How easily our miseries can blind our eyes to our blessings.

Do we not hear echos of our Husband here, hurt that we do not find His love sufficient? How we weep and discount His love because of some imagined fulfillment of a right, but now overblown desire, that captivates us and seems to all but extinguish our delight in being God’s preferred. How we cravenly envy the worldly blessings He bestows upon the lost – and virtually tell Him His love is meaningless if we cannot have what others have. Father, forgive me.

And in the natural, how many wives or husbands have destroyed their marriages because they lose sight of the great love at home, while longing for something outside or not provided. This is an emotional minefield.

Like Adam and Eve in Eden, they were free to indulge themselves without restraint except for the one tree. But it was the one tree they could not have that eclipsed all they did have. No wonder the old hymn writer reminded us to “count your blessing, name them one by one.” When we willingly ignore or undervalue the blessings God has given, our hearts will easily grow sick and bitter over what – in His love and wisdom – He has withheld.

Does that mean that if we regulate our hearts and minds properly that suddenly, as in Hannah’s case we’ll finally get what we want? Not necessarily. If, as in Hannah’s case it is what is best both for her and His kingdom, it might indeed work out that way. But much more important is the exercise of taking our desire to Him, and trusting both His love and wisdom regarding when and how He deems it best to answer. Not every good and legitimate desire is necessarily the best.

But note how it was she found her real relief in finally pouring out her heart to the Lord, and leaving it here. (v. 18) And how that appears to have restored a right intimacy with her husband. The child was not a reward for getting it right. Don’t misconstrue the passage. But how good God is that in her finding the better place, He added to it in giving her a son. Some of the older Jewish commentators say the text implies it was about a year later she conceived and delivered.

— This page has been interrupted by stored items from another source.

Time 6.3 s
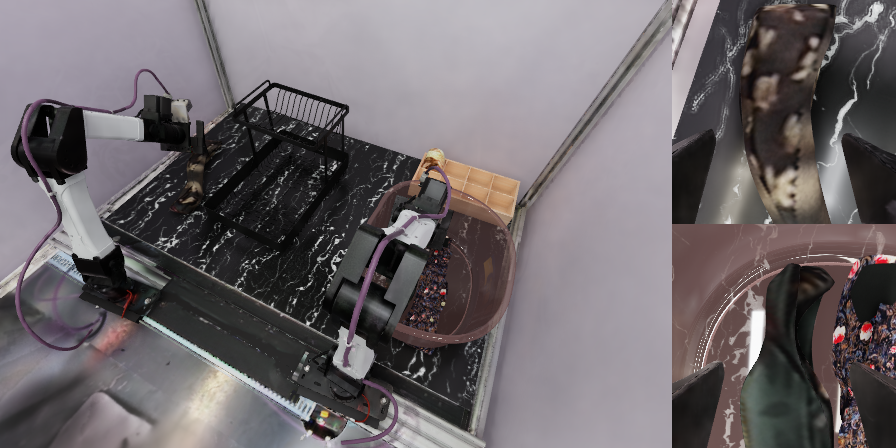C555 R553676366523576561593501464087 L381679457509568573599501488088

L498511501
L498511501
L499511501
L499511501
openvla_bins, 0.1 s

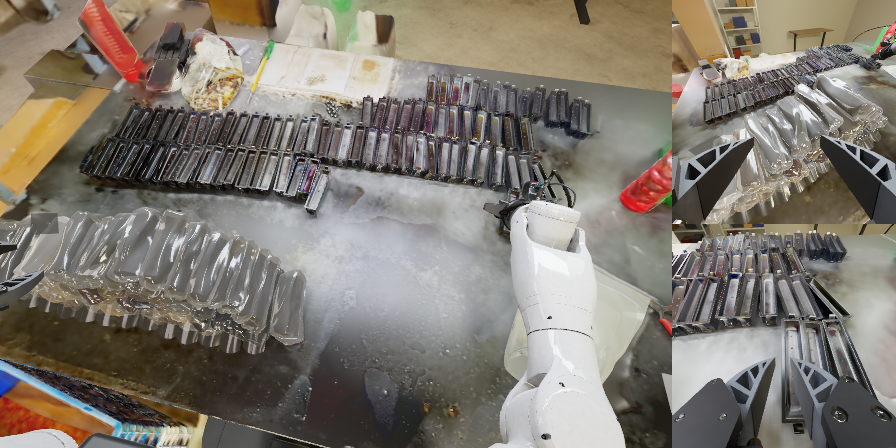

But even in this case, how many years did her husband suffer (recall vs. 8) because his wife, tho dearly loved and cherished, made less of her blessing than was fit? How his love was devalued in the meantime. What joy she robbed herself and her husband of in the intervening years.

Father, keep me from just such thinking. And teach me to pour my heart out fully, and rise from there, content, in you. And whether it is a year, or not until Christ returns, I know all my satisfaction is fully met in Him.